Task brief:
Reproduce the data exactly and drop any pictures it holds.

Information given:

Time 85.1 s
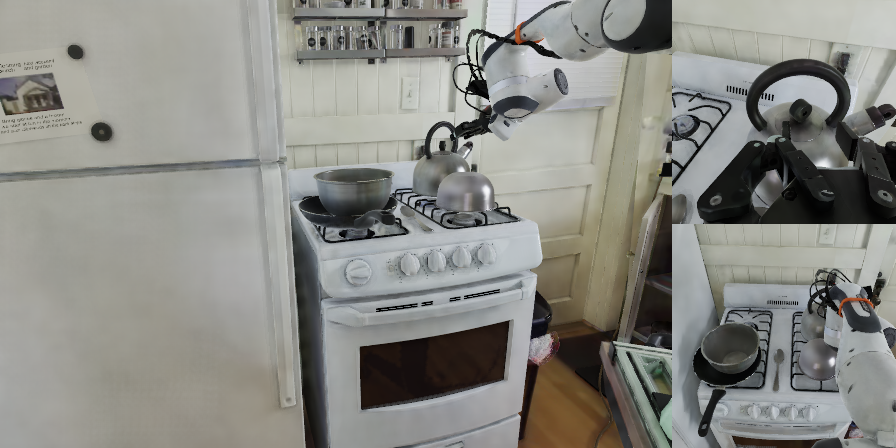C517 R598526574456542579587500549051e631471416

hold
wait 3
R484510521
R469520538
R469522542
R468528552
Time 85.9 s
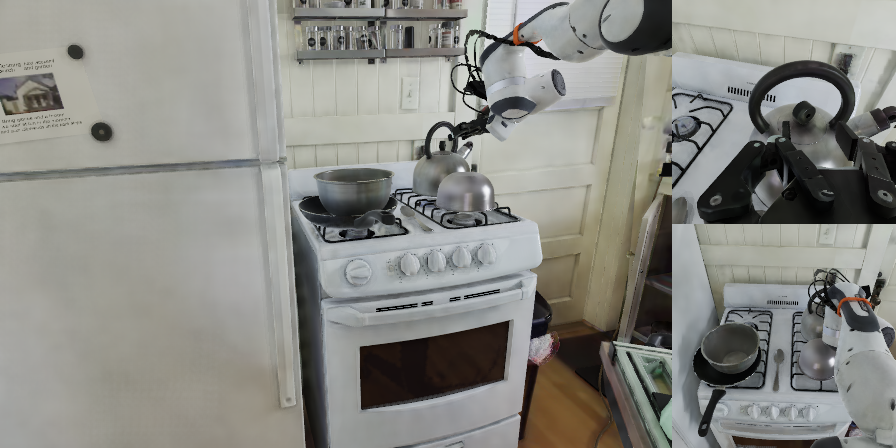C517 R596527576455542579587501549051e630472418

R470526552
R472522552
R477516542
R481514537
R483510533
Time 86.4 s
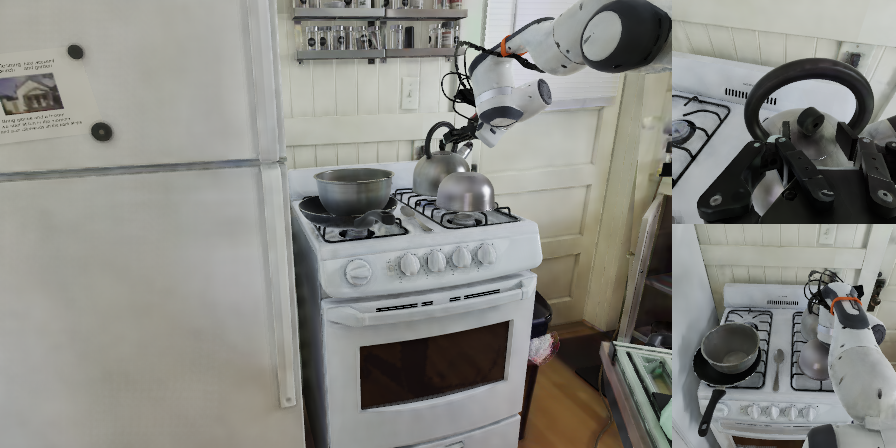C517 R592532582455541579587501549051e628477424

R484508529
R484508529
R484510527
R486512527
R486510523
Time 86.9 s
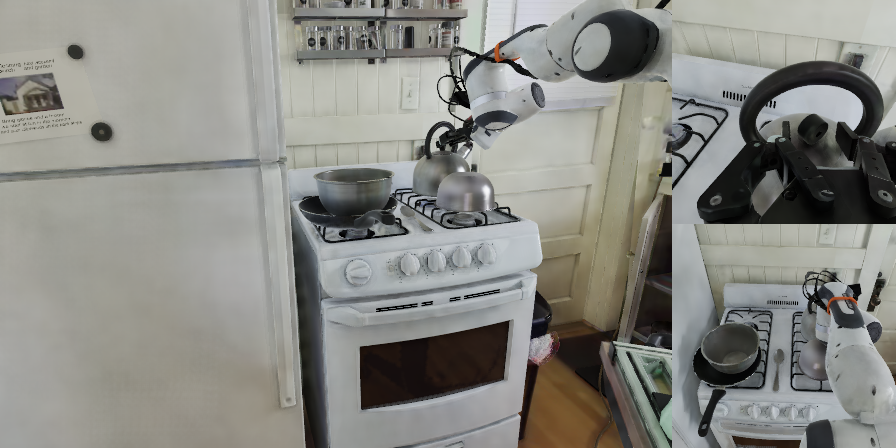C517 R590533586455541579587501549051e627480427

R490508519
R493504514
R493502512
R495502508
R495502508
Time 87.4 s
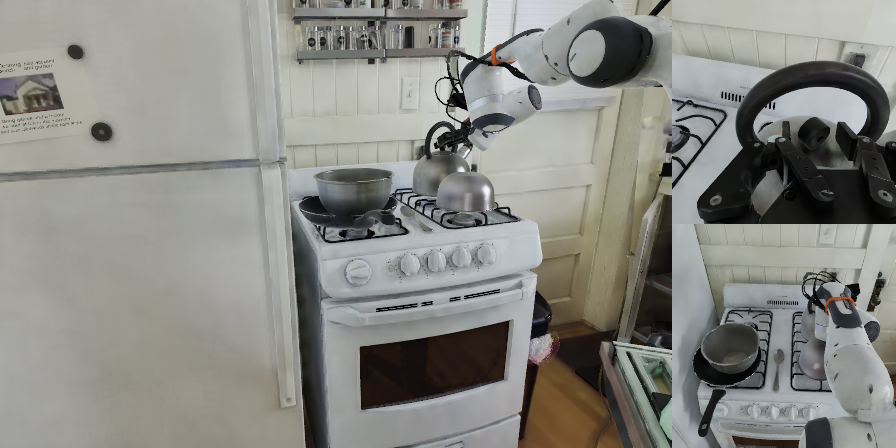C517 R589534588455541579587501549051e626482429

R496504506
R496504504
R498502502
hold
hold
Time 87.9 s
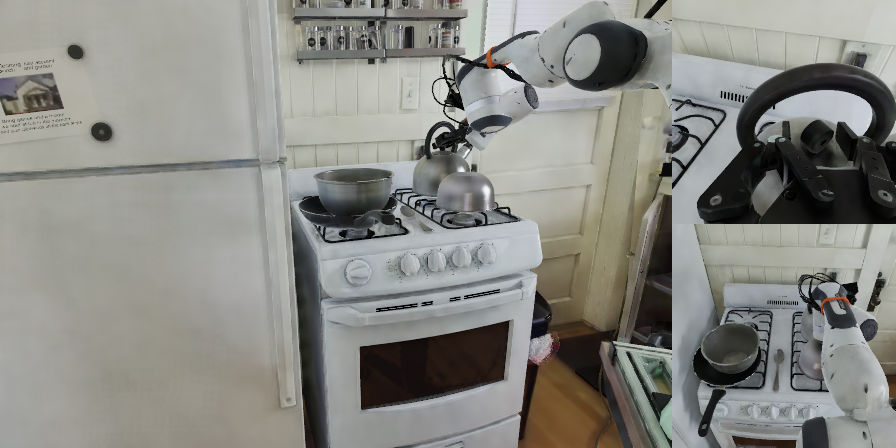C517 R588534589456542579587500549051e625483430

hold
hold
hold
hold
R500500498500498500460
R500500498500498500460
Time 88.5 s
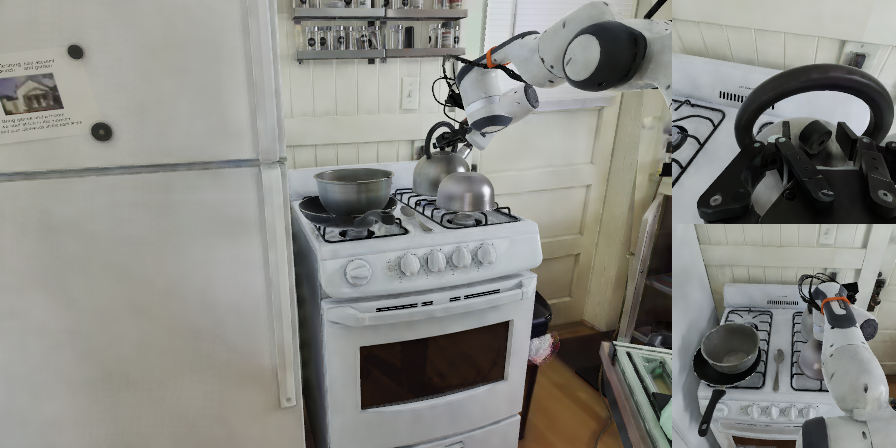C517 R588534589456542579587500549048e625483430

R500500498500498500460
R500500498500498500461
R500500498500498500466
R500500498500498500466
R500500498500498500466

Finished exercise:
Time 85.1 s
C517 R598526574456542579587500549051e631471416

hold
wait 3
R484510521
R469520538
R469522542
R468528552
Time 85.9 s
C517 R596527576455542579587501549051e630472418

R470526552
R472522552
R477516542
R481514537
R483510533
Time 86.4 s
C517 R592532582455541579587501549051e628477424

R484508529
R484508529
R484510527
R486512527
R486510523
Time 86.9 s
C517 R590533586455541579587501549051e627480427

R490508519
R493504514
R493502512
R495502508
R495502508
Time 87.4 s
C517 R589534588455541579587501549051e626482429

R496504506
R496504504
R498502502
hold
hold
Time 87.9 s
C517 R588534589456542579587500549051e625483430

hold
hold
hold
hold
R500500498500498500460
R500500498500498500460
Time 88.5 s
C517 R588534589456542579587500549048e625483430

R500500498500498500460
R500500498500498500461
R500500498500498500466
R500500498500498500466
R500500498500498500466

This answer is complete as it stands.